Believe it or not, I have a writing life outside Amazon reviews, and one of my projects is an ongoing food blog with a heavy emphasis on kitchen science. As it happens, Russ Parsons is, while not one of my go-to authors, definitely someone whose work I like to keep around; his collection of essays and recipes, How to Read a French Fry, is a good book to sit down and browse just to learn dribs and drabs that might be covered in a more firehose-like manner in Cookwise or On Food and Cooking -- interesting, but sometimes a bit inessential. I'd wager I like this one better.
"How To Pick A Peach" covers numerous different varieties of produce, and again, there's a lot of material in here that can be found other places. But Parsons takes a slightly different approach from books like Rebecca Rupp's awesome Blue Corn and Square Tomatoes, focusing heavily on many of the reasons why modern produce is often less than optimal and offering solutions about what can be done about it. In particular, having only been published in 2007, it has a lot to say about relatively recent developments such as the widespread appearances of farmer's markets and their role in keeping small family farmers in business and rare and exotic vegetables and fruits in circulation.
Numerous recipes and sidebars complement capsule histories (sometimes a little too capsule, probably for space reasons) of the many vegetables, and the impact of shopping by variety is explored for such things as apples, tomatoes, squash, eggplant, and even cabbage. Unusual history and trivia make up a great deal of the book -- did you know that Japanese-Americans created the modern US strawberry industry, or that the Dutch and Chinese knocked the US tomato market on its ear? Or that the corn that your farmstand sells as "Silver Queen" probably isn't? Or that a town of 5000 in Pennsylvania is the mushroom capital of the United States?

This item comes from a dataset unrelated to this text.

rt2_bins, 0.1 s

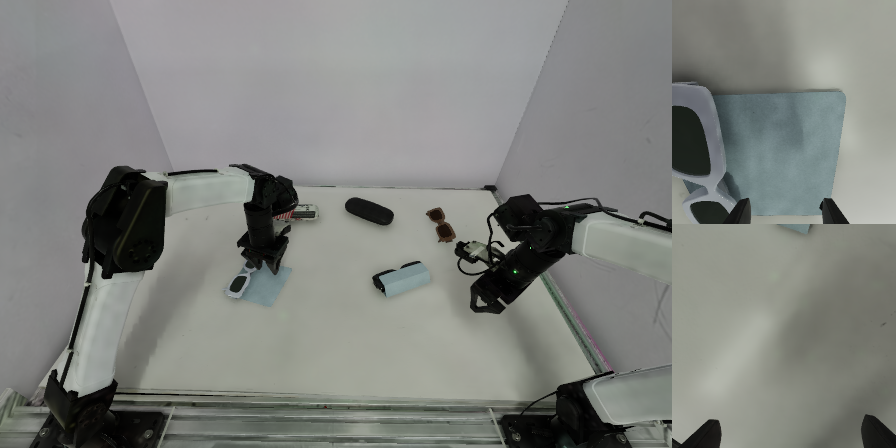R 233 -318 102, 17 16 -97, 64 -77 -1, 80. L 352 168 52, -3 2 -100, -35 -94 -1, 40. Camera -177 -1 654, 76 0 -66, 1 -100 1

Books like this do tend to suffer from a triage problem -- so much information, not enough room to store it. Parsons certainly couldn't avoid it; I can only imagine the research he left on the bookshelf. And the truth is that given the nature of the food markets and how much they've changed even in just the last ten years, this book probably won't be terribly essential ten years from now. But it'll still be interesting, so grab it while it's still pretty current. The recipes and techniques will still be good, and the information is still pretty awesome.
Rating: 5 / 5
Date: 2008-10-06
Summary: "Good Read"
This book is very interesting. Thank God for NPR or we wouldn't hear about all the great books.